— Так, например, — продолжила она после долгой паузы, обведя огромными голубыми глазами лица окружающих, — когда я услышала, как мой муж поет «Хабанеру» в душе, я поняла, что он мне изменяет. — Она вновь сделала паузу, с усилием сомкнув пухлые губы поверх крупных выступающих зубов, как будто чтобы смочить их. — Он, разумеется, пел партию Кармен, — продолжила она, — но сам, наверное, не понял своего промаха, да и в любом случае ему было всё равно. Детали его никогда не заботили; он человек крайностей и не позволяет фактам себя сдерживать. С его точки зрения, он просто пел от радости — так хорошо ему было в нашей квартире тем солнечным утром. Его любовница осталась где-то на другом конце города, а он мылся в душевой из белого известняка и золота, где хранятся несколько предметов искусства, в том числе кусочек фриза Парфенона, который до сих пор считается утраченным и который служит ему мыльницей; где только что установили систему подачи горячей воды под высоким давлением и повесили полотенца, заказанные из «Сакс» на Пятой авеню в Нью-Йорке, которые обволакивают тебя, как материнские руки — ребенка, и тебе хочется снова уснуть.
Я была на кухне, — сказала она, — выдавливала сок из апельсинов. Я приготовила себе изысканный завтрак, с самой спелой дыней с рынка и кусочком сыра, купленного у женщины, которая разводит коз на холмах под Дельфами, и тут услышала, как он поет. Я сразу поняла, что это значит. Идиот, подумала я, зачем он так надрывается, что мне слышно аж на кухне? Мне, единственной, кто знает, почему он вдруг вспомнил оперу о предательстве — и выбрал для себя лучшую партию, как он всегда выбирает для себя лучший кусок на моей тарелке — просто тянется за тем, что ему приглянулось, даже если я этот кусок приберегла на потом. Почему он не мог просто помолчать? Я даже не успела съесть свой прекрасный завтрак, и теперь он найдет его нетронутым на кухонной стойке, выйдя из душа: и тогда, я знала, его счастье станет полным.
Она остановилась, чтобы заправить за ухо прядь волос, окрашенных в яркий теплый блонд, и вновь смочила губы, прежде чем продолжить.

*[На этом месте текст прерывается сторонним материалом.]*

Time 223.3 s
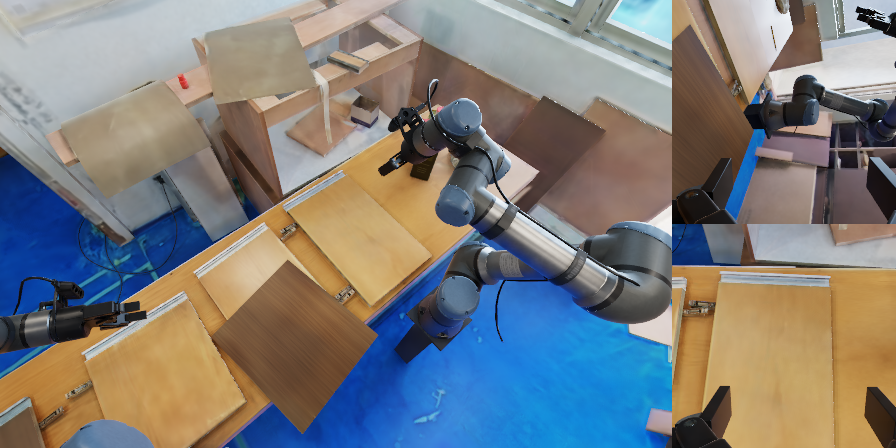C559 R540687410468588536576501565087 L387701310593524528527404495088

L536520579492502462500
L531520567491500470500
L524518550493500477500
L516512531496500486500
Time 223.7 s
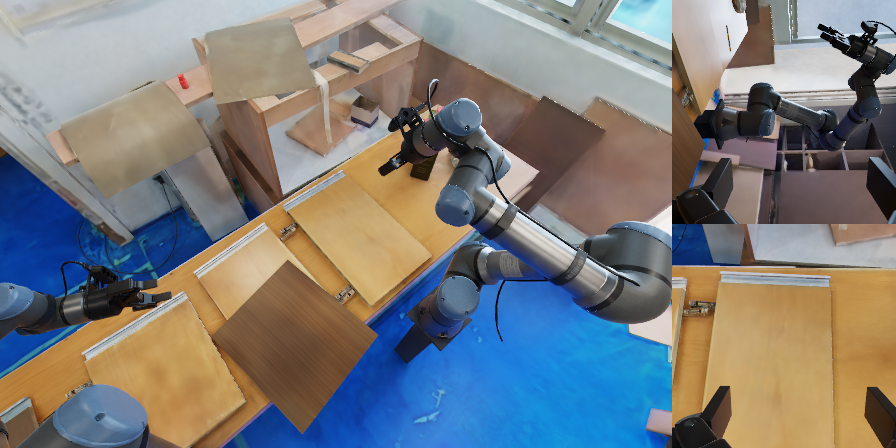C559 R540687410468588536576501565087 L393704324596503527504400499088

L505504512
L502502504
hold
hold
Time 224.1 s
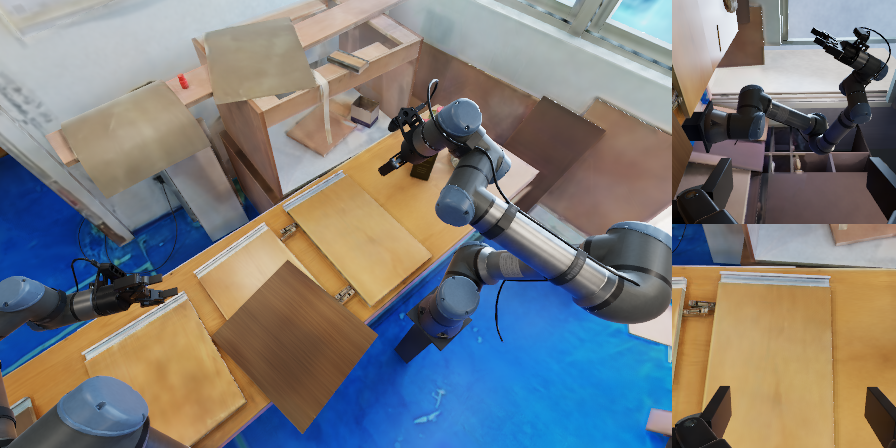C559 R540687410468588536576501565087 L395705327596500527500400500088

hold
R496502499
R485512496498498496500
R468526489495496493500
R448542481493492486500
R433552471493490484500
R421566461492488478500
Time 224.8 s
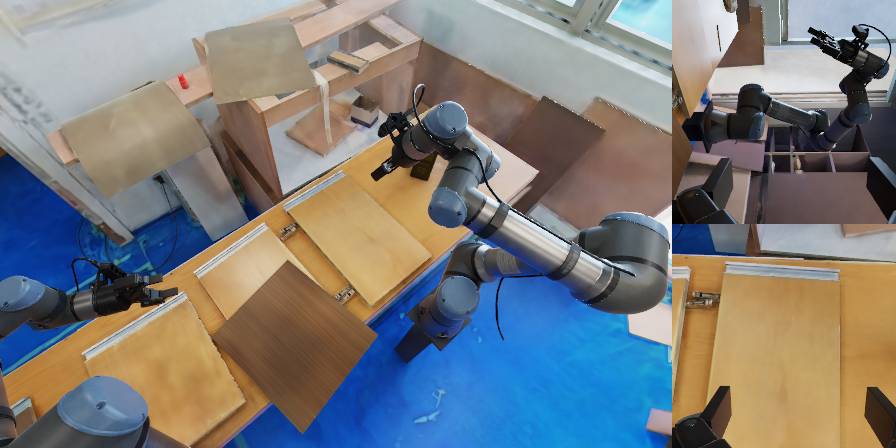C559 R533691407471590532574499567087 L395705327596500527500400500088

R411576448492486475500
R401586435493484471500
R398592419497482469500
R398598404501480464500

— Сегодня утром, — сказала она, — я договорилась, что встречусь с ним в его офисе по пути сюда, чтобы обсудить кое-какие финансовые дела, хотя в этих вопросах мы и так всегда сходимся. Насколько мой муж невнимателен к другим, настолько он беззлобен. У него отменный вкус, — вздохнула она, — и для меня это всегда было пыткой, поскольку я быстро всё схватываю и волей-неволей изучила его вкусы до такой степени, что понимаю, чего он хочет, раньше его самого, а в отношении женщин и вовсе стала провидицей: я словно вижу их его глазами и чувствую его влечение. Поэтому в итоге я научилась закрывать глаза; если бы только тем утром на кухне я закрыла еще и уши, я бы, может, всё еще смотрела на свою тарелку и гадала, куда делся этот последний, самый вкусный кусочек.
Сегодня, поднявшись на стеклянном лифте в его офис на тринадцатом этаже, я обнаружила, что всё поменялось. Помещение полностью отделали заново в белых тонах, и мой муж, будучи человеком крайностей, решил избавиться от всего не белого — в том числе от некоторых людей. В результате Марта, его секретарша и моя дорогая подруга, уже не сидела у большого окна за своим старым столом, где лежали ее обед в коробке, фотографии детей и удобные туфли на плоской подошве, где мы часто сидели и разговаривали, и она не рассказывала ничего лишнего, только то, что мне надо было знать, — Марты больше не было, хотя муж заверил меня, что ее не уволили, а просто перевели в отдельный просторный кабинет, где ее не увидят посетители. На ее месте у окна в новом белоснежном мире, напоминавшем мне о том самом утре на кухне и кусочке свежего козьего сыра, который я так и оставила лежать на тарелке, сидела новая девушка. Она, разумеется, была в белом, бледная, как альбинос; волосы у нее тоже были белые, за исключением одной длинной пряди, торчащей, словно перо, и выкрашенной в ярко-синий, — единственный цветовой акцент во всей обстановке. Позже, спускаясь в лифте, я поразилась гению этого человека, который умудрился за то время, что я там провела, выудить у меня прощение так же ловко и незаметно, как карманник вытаскивает деньги, и вернуть меня на улицу с сердцем, так же полегчавшим, как кошелек ограбленного, и с этой синей прядью, застрявшей в моих мыслях, словно перо в шапке попрошайки.